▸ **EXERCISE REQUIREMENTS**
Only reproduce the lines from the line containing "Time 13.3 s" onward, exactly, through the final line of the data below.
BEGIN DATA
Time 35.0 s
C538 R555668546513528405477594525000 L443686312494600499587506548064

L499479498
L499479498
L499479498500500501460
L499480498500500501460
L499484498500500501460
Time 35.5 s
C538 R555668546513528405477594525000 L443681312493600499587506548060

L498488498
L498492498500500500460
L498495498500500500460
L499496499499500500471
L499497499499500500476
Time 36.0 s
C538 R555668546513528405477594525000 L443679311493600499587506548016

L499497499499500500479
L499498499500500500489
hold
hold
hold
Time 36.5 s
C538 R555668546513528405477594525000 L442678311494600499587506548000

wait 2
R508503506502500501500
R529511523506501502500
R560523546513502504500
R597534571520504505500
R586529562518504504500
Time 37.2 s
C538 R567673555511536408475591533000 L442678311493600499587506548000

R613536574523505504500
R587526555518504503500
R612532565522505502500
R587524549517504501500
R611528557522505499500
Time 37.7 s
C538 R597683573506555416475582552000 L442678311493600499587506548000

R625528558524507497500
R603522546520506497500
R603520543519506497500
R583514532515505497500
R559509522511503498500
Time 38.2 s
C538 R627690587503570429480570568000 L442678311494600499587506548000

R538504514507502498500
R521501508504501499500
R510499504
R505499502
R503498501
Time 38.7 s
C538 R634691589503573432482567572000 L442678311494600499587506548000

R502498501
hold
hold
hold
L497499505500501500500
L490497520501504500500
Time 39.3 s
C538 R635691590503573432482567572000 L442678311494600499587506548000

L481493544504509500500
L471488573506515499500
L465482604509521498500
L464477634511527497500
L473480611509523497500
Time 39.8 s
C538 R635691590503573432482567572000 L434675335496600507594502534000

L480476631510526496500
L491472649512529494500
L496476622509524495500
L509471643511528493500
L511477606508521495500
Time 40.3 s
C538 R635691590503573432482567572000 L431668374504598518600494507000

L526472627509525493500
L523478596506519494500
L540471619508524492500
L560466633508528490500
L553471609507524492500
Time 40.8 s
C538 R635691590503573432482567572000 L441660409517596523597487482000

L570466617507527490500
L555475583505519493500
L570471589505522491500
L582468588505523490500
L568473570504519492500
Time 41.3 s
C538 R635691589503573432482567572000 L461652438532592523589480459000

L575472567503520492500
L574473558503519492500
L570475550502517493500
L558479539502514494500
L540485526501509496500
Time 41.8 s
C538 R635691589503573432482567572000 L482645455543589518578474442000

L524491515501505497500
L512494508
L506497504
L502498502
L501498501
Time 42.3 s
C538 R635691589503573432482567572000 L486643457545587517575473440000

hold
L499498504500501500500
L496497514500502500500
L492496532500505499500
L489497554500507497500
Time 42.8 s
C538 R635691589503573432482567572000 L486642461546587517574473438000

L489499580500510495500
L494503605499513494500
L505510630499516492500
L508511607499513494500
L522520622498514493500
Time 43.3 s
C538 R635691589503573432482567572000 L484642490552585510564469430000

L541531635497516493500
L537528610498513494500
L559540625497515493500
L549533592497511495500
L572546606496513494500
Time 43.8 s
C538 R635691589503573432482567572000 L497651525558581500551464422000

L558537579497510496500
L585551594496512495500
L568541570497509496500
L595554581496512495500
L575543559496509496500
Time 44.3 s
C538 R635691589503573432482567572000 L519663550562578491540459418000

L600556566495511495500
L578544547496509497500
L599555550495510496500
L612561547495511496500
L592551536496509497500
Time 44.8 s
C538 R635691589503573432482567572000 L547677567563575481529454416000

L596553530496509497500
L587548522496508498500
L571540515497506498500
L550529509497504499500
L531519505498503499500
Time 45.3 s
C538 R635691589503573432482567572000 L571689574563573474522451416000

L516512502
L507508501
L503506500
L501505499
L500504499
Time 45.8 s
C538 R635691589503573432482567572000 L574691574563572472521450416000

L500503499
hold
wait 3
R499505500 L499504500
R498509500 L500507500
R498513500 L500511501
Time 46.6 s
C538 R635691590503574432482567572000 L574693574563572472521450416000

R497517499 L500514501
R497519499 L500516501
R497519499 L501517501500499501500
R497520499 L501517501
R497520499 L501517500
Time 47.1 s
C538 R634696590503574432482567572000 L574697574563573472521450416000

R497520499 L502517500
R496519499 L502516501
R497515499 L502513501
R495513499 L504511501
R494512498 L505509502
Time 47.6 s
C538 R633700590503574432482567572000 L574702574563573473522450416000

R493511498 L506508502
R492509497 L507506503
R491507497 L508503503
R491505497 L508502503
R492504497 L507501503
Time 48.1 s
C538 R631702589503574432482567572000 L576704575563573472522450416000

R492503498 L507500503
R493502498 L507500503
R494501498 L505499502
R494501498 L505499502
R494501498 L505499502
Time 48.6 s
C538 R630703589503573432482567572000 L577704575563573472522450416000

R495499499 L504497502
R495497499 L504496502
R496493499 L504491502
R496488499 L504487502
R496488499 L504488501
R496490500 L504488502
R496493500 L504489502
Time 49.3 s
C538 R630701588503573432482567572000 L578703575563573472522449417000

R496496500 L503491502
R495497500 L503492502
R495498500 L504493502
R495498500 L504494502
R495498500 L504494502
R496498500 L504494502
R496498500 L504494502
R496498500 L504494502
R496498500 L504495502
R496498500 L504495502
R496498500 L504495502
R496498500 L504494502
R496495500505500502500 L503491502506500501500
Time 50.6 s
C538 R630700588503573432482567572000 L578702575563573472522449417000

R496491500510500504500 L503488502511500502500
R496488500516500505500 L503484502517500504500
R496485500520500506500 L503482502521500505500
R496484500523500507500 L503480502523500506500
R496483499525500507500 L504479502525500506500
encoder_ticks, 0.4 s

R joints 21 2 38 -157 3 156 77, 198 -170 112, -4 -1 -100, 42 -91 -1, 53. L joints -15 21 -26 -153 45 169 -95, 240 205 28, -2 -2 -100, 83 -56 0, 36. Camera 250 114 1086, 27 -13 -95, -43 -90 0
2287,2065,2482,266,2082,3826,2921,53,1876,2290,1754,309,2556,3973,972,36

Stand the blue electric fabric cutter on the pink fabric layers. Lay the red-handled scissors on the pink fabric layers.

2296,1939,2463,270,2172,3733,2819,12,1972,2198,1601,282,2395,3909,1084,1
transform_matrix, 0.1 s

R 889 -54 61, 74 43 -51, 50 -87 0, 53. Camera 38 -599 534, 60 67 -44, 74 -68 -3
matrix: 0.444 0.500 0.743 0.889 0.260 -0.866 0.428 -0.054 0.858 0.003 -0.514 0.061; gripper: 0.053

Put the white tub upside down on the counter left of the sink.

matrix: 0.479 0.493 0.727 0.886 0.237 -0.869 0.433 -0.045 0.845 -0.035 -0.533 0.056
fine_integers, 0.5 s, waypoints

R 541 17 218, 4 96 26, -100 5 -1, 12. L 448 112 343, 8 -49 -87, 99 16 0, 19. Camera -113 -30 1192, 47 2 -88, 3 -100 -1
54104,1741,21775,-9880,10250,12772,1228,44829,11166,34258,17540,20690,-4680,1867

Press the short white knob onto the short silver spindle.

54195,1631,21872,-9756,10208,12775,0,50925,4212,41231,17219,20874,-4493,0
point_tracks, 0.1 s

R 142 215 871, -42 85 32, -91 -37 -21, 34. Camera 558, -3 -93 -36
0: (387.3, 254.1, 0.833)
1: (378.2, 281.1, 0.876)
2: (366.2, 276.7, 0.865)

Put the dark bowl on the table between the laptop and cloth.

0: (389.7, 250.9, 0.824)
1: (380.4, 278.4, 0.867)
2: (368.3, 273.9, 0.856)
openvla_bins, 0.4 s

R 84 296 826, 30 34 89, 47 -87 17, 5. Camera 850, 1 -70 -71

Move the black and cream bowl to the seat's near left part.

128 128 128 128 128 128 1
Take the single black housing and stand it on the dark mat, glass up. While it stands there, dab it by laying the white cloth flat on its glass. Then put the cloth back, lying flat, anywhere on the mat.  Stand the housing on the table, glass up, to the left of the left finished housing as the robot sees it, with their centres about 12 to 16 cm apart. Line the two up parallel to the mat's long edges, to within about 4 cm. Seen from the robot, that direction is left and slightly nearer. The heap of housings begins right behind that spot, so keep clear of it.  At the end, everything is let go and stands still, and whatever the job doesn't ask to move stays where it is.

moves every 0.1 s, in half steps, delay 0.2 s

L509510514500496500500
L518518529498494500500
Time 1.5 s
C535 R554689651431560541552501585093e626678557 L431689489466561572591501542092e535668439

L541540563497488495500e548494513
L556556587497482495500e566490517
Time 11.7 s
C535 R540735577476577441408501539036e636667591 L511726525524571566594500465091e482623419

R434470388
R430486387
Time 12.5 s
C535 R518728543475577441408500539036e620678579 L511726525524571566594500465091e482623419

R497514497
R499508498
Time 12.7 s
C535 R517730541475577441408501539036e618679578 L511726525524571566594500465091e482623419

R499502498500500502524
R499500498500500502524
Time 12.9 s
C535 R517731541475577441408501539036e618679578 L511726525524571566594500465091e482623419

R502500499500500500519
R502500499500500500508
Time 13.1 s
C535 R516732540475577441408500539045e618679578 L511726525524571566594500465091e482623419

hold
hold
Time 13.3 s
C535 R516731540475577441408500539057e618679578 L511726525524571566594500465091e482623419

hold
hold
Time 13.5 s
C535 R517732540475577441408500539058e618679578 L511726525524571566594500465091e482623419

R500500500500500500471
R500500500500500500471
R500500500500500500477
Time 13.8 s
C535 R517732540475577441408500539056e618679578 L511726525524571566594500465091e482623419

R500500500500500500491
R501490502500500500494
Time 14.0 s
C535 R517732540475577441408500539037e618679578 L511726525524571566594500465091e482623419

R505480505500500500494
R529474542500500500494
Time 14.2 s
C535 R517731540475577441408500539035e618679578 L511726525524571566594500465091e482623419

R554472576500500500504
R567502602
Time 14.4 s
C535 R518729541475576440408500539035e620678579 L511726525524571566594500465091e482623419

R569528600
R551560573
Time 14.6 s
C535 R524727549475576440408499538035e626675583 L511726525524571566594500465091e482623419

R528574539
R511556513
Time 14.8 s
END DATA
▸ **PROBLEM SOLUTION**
Time 13.3 s
C535 R516731540475577441408500539057e618679578 L511726525524571566594500465091e482623419

hold
hold
Time 13.5 s
C535 R517732540475577441408500539058e618679578 L511726525524571566594500465091e482623419

R500500500500500500471
R500500500500500500471
R500500500500500500477
Time 13.8 s
C535 R517732540475577441408500539056e618679578 L511726525524571566594500465091e482623419

R500500500500500500491
R501490502500500500494
Time 14.0 s
C535 R517732540475577441408500539037e618679578 L511726525524571566594500465091e482623419

R505480505500500500494
R529474542500500500494
Time 14.2 s
C535 R517731540475577441408500539035e618679578 L511726525524571566594500465091e482623419

R554472576500500500504
R567502602
Time 14.4 s
C535 R518729541475576440408500539035e620678579 L511726525524571566594500465091e482623419

R569528600
R551560573
Time 14.6 s
C535 R524727549475576440408499538035e626675583 L511726525524571566594500465091e482623419

R528574539
R511556513
Time 14.8 s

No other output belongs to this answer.